Blockchain Offers a Solution to Exorbitant Lending Rates

As Kenya grapples with the issue of regulating interest rates, the country is on the verge of adopting blockchain technology. This distributed ledger technology has the potential to disrupt existing economic and business models, making it a radical innovation similar to the steam engine or the Internet.

According to Marino Nefolos, writing for the World Bank, blockchain technology has the power to disintermediate, improve transparency, and increase auditability. Established companies, particularly those in the financial industry, are gradually adopting private distributed ledgers for internal use and conducting transactions with trusted partners.

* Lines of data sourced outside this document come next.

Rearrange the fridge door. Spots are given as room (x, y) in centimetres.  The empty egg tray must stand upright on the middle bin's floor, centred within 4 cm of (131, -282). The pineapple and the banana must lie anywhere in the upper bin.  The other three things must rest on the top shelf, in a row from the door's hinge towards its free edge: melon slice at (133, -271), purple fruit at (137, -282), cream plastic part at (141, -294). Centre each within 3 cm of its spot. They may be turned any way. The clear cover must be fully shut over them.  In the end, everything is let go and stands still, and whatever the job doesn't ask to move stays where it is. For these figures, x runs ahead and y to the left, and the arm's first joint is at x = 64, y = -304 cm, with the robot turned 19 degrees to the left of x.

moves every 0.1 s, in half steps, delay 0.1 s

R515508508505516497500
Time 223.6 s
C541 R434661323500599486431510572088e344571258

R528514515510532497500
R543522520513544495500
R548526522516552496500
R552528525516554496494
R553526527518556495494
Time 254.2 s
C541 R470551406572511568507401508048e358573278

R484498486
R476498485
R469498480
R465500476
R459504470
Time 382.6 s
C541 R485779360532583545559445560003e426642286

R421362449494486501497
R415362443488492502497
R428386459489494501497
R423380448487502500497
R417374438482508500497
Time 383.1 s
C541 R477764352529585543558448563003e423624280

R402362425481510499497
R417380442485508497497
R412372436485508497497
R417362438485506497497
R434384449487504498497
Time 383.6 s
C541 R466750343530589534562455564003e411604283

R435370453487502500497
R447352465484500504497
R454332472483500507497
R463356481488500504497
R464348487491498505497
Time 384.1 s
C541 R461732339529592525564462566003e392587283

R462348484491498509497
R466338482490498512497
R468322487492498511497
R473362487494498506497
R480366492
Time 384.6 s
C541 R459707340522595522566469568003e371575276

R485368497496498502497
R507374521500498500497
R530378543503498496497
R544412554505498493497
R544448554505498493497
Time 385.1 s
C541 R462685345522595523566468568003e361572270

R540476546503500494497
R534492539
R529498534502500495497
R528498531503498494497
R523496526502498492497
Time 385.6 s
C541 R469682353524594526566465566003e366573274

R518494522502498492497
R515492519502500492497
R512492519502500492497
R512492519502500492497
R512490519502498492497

Blockchain technology has the ability to deploy cryptographic mechanisms to reach consensus across parties in the distributed ledger, eliminating the need for a central authority or intermediary. This creates a distributed test system of value transfer, increasing speed, lowering transaction costs, and enhancing security in the network.

Kenya still has a lower bank penetration, and blockchain technology would ensure the creation of financial products that were previously unavailable or unprofitable. It would also facilitate and decrease the costs of trade finance and remittances from diaspora, both of which boost growth and improve living standards.

Use of blockchain has already helped credit reference bureaus establish digital identity inexpensively. Most Kenyans who borrow are known, and in case of default, they are also identified across networks that lend money.

Asia has already challenged the United States in the adoption of this technology, and according to the IFC EM Compass publication, blockchain will boost growth due to the richness of new financial markets. China has made blockchain a pillar of its economic development strategy and is pushing regulations and industry to collaborate on emerging standards.

However, the challenge will be for our financial regulators to strike a balance between allowing enough space for innovation to flourish while also effectively managing the associated risks and costs. Blockchain has to overcome scalability, interoperability, security, transition costs, data privacy, and above all, governance.

As President Uhuru Kenyatta recently rejected the Finance Bill 2019, saying that the cap on interest rates has reduced credit available to micro, small, and medium enterprises, blockchain technology could reduce regulatory costs and increase transparency, helping to reverse this trend.